Raja Teh Kudu Bisa Ngapung, Nerus Bumi, dan Napak Sancang: Filosofi Kepemimpinan yang Harus Dipilih
Senin, 11 November 2024 | 07:28 WIB
Dua tahun terakhir (2023 dan 2024) telah membawa perubahan besar dalam cara kita memandang dan mengkonsumsi informasi, terutama dalam dunia politik. Tak ada sudut yang luput dari pandangan mata kita. Mulai dari dalam rumah, kita disuguhi berbagai alat peraga kampanye (APK), seperti kalender, stiker, bahkan hingga korek api yang bertebaran di sana-sini. Saat keluar rumah, hampir setiap belokan jalan atau tikungan sudut kota dipenuhi spanduk, baliho, dan reklame kandidat calon pemimpin. Bahkan, alat peraga kampanye ini kini merambah dunia digital, lewat layar handphone kita. Setiap hari, calon pemimpin berlomba untuk menarik perhatian publik melalui media sosial, yang menurut survei Katadata Insight Center (KIC), kini menjadi sumber informasi utama bagi sekitar 72% hingga 76% responden lebih banyak dibandingkan dengan media televisi atau berita daring.

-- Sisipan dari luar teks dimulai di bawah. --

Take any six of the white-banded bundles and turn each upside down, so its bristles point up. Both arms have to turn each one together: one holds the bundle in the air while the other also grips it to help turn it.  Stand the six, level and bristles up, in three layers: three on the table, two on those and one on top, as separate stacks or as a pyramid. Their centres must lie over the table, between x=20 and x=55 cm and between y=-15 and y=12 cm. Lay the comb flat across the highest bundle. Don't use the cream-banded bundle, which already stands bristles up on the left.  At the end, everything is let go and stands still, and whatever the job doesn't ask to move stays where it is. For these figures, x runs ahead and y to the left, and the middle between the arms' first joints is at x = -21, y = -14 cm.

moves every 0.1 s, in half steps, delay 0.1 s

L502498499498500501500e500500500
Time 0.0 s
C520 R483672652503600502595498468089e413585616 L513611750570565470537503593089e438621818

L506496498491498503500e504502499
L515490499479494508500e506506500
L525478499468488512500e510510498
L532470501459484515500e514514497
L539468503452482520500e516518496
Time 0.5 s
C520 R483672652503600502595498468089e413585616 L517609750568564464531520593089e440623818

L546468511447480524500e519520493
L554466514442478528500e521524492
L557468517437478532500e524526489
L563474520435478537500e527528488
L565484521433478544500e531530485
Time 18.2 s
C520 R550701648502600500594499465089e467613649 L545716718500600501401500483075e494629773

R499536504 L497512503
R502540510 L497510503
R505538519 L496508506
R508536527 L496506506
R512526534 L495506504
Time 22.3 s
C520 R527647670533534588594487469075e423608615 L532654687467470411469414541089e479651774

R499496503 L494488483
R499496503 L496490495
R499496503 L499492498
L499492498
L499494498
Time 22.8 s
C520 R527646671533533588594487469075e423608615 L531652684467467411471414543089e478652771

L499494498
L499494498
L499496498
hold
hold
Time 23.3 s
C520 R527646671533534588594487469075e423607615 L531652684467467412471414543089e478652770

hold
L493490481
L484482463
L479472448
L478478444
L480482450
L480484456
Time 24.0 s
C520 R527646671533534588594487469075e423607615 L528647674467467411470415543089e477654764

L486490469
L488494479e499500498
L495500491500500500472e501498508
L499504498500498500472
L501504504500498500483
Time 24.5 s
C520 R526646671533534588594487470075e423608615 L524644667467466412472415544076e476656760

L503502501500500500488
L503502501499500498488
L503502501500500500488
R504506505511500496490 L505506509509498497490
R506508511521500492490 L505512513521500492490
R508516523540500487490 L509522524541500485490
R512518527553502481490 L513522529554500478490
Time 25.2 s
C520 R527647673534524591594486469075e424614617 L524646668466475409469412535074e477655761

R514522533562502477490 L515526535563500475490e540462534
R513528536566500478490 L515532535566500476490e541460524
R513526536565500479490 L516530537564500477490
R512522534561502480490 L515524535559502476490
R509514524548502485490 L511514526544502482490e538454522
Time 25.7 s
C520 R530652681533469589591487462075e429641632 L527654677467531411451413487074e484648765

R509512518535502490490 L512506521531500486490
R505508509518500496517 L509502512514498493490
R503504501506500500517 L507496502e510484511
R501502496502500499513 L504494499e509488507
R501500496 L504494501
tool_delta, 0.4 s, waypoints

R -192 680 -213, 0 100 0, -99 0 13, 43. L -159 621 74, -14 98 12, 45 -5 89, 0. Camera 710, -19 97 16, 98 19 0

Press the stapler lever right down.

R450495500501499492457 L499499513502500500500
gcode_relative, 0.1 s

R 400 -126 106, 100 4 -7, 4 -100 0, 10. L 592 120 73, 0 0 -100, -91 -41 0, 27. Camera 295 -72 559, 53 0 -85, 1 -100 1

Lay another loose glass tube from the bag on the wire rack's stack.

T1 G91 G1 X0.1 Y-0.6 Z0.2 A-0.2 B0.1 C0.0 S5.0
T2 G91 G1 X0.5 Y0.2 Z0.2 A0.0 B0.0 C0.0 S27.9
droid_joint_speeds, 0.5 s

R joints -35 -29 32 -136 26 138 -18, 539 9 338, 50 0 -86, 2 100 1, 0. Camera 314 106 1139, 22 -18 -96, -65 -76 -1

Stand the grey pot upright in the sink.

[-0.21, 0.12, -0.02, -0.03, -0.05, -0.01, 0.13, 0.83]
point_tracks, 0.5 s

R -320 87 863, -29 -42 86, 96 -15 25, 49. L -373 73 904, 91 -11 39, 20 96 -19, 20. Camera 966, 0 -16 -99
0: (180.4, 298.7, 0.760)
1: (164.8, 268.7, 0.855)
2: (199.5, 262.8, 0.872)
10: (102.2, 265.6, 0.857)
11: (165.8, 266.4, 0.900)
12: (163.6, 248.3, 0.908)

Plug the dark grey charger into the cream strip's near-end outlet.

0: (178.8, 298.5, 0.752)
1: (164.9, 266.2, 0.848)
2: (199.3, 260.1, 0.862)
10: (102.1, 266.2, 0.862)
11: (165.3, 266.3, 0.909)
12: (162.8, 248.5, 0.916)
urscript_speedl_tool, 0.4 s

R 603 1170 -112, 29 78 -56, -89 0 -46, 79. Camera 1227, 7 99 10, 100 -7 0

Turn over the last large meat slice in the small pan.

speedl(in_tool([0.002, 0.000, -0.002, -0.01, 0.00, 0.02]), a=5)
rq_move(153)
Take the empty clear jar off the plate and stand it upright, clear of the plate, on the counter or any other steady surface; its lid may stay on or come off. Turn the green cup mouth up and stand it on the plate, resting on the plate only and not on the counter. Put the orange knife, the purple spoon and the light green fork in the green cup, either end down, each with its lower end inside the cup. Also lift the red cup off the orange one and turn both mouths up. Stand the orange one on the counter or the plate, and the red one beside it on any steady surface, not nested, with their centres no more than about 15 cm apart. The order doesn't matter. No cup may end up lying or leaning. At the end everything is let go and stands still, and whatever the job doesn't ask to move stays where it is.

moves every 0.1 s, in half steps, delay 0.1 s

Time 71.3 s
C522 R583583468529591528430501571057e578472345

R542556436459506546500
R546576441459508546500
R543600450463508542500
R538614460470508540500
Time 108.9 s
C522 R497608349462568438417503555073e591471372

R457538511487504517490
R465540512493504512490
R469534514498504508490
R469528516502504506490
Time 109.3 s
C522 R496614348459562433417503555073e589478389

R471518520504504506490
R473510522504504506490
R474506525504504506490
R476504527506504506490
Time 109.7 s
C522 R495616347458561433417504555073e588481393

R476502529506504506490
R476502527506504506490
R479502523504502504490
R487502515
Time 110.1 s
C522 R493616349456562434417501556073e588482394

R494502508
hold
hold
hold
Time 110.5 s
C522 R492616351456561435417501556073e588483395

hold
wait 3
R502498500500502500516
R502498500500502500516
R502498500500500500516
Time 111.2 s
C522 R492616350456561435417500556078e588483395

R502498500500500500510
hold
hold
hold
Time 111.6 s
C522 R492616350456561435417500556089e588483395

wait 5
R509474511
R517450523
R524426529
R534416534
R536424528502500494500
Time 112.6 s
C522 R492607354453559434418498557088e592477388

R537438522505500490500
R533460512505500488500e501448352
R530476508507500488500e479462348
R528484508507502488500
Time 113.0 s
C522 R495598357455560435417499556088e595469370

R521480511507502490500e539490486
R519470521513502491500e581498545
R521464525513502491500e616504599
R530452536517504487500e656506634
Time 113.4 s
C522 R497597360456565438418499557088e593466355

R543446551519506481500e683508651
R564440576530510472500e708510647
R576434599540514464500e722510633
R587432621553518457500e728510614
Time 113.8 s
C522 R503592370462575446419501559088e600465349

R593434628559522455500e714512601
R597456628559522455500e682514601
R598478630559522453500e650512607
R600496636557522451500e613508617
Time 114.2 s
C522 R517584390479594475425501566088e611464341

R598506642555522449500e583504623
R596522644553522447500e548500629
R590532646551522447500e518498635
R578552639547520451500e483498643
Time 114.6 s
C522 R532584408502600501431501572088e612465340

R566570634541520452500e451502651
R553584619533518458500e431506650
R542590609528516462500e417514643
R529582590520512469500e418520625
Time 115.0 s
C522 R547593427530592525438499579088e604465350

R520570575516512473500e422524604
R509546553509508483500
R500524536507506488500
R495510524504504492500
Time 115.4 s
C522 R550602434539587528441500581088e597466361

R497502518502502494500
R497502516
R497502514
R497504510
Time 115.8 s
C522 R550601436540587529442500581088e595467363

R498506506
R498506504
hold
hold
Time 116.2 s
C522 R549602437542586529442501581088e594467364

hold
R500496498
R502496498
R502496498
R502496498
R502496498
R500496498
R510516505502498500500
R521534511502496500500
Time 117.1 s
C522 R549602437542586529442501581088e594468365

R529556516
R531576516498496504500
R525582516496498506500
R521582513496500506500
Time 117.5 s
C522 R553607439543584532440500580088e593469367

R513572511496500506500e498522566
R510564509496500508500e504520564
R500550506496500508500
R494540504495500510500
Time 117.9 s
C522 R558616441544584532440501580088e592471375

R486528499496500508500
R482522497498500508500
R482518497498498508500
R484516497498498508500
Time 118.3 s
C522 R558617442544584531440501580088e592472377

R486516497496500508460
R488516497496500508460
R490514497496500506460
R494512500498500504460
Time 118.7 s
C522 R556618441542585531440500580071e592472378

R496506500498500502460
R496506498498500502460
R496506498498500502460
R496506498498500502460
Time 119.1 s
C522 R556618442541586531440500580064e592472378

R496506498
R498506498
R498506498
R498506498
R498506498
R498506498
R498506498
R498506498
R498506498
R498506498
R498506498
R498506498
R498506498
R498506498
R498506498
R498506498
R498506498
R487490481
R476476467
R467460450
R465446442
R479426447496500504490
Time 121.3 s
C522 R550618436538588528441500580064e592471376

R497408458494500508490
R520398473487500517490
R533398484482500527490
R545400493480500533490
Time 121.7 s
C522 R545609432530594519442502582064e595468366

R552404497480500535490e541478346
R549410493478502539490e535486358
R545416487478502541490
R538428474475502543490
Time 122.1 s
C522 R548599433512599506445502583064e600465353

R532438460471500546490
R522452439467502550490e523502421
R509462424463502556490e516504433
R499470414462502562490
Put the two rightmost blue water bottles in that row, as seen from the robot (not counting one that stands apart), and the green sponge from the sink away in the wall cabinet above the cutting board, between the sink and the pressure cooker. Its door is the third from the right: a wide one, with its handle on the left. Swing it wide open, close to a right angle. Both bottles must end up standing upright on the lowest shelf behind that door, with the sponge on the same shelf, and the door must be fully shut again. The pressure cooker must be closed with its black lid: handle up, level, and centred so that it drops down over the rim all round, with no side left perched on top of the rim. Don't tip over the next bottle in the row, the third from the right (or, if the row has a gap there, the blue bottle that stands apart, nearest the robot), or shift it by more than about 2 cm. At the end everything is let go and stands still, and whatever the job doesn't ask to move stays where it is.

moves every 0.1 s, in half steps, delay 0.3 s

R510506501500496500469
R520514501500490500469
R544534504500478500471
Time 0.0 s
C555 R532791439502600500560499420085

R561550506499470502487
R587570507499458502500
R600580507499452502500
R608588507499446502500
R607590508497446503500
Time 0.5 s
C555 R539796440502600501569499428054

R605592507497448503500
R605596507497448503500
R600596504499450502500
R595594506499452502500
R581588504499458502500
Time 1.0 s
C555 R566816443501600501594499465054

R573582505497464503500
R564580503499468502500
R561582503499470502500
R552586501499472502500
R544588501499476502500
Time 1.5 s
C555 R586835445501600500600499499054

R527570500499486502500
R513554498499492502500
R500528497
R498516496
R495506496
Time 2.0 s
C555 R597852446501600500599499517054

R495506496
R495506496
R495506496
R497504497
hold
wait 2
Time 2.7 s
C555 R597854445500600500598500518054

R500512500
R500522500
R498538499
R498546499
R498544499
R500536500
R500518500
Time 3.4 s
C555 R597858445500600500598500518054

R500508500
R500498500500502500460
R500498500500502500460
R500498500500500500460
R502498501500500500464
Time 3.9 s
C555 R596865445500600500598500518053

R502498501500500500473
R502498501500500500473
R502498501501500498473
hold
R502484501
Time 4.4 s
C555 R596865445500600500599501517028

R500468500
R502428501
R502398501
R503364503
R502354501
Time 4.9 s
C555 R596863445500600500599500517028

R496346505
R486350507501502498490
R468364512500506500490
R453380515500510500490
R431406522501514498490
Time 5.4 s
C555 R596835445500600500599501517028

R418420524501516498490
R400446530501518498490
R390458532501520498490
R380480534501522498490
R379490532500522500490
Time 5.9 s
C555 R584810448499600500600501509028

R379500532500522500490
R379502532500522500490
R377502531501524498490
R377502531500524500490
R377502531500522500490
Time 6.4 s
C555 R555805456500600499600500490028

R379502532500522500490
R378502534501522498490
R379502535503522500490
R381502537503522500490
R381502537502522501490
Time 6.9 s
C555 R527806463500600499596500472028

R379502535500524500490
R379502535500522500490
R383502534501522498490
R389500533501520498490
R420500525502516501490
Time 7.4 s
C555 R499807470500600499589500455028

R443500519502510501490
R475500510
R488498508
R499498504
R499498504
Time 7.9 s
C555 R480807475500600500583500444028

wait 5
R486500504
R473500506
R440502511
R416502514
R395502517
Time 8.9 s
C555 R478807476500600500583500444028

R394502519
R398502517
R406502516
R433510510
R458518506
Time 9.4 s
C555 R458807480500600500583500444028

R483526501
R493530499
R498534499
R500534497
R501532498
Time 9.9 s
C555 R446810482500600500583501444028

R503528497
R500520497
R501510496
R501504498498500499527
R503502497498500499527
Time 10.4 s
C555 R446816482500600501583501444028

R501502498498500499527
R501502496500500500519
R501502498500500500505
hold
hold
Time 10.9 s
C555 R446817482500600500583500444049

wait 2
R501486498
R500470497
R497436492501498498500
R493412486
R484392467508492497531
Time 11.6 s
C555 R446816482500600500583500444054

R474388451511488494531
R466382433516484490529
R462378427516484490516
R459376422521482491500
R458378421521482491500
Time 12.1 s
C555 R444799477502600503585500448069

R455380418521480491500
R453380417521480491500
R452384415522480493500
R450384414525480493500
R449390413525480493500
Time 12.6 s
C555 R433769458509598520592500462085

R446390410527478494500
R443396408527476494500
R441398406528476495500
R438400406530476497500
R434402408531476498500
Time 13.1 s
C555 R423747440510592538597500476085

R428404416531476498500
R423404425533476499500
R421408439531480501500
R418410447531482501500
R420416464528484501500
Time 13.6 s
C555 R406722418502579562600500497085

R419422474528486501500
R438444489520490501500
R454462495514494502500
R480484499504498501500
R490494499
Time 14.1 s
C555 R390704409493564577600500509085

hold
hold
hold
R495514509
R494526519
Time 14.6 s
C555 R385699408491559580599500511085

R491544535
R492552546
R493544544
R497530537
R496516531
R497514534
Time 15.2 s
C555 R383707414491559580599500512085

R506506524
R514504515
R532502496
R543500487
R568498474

Melihat fenomena ini, kita tidak bisa mengabaikan fakta bahwa setiap kandidat pemimpin, baik itu calon Bupati, Gubernur, atau pejabat lainnya, sangat berusaha untuk memperoleh dukungan rakyat. Mereka berlomba menampilkan visi, janji, dan wajah mereka melalui berbagai platform, baik offline maupun online. Namun, di balik hiruk-pikuk kampanye ini, ada sebuah nilai penting yang harus kita renungkan tentang bagaimana seorang pemimpin yang sesungguhnya harus memimpin dan mewujudkan cita-cita masyarakat.
Baca Juga
Anomali Neraca Perdagangan Indonesia
Saya teringat pada perjalanan saya menuju Bandung beberapa waktu yang lalu. Sepanjang perjalanan, dari Singaparna menuju Bandung, saya menyaksikan begitu banyak APK yang dipasang di setiap belokan jalan, dari calon Bupati, Wakil Bupati, hingga Gubernur dan Wakil Gubernur Jawa Barat. APK ini seolah menggambarkan bagaimana para calon pemimpin ingin dikenal oleh masyarakat, ingin meraih perhatian mereka. Namun, di balik sekumpulan APK itu, saya teringat pada suatu falsafah Sunda yang sangat bijaksana, yang bisa menjadi panduan bagi kita dalam memilih pemimpin yang tidak hanya pandai berjanji, tetapi juga memiliki kualitas sejati sebagai pemimpin. Siapa yang akan menjadi Raja Sunda, pemimpin tatar sunda disetiap daerahnya? Calon mana yang akan kita jadikan untuk daerah kita?. Falsafah tersebut dikenal dengan nama Tritangtu.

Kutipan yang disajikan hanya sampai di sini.